I am trying to scan for possible SNPs and indels by aligning scaffolds to subsequences from a reference genome. (the raw reads are not available). I am using R/bioconductor and the pairwiseAlignment function from the Biostrings package. This was working fine for smaller scaffolds, but failed when I tried to align as 56kbp scaffold with the error message:
Error in QualityScaledXStringSet.pairwiseAlignment(pattern = pattern, : cannot allocate memory block of size 17179869183.7 Gb
This is appearing to be almost certainly a bug--people on stack overflow are saying it is likely some sort of 64-bit integer-overflow. (something I am not really familiar with).
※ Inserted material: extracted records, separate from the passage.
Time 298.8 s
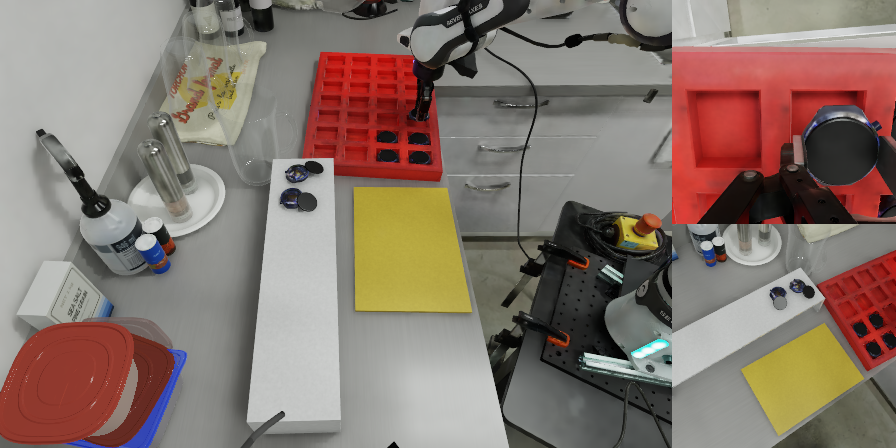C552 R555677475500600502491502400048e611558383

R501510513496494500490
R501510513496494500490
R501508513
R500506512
Does anybody have suggestions for a way around this bug or a better alignment algorithm to use for aligning longer sequences? An initial alignment was already done using BLAST to find the region of the reference genome to align. I am not entirely confident BLAST's reliability for correctly placing indels and I have not yet been able to find an api as good as that provided by biostrings for parsing the raw BLAST alignments.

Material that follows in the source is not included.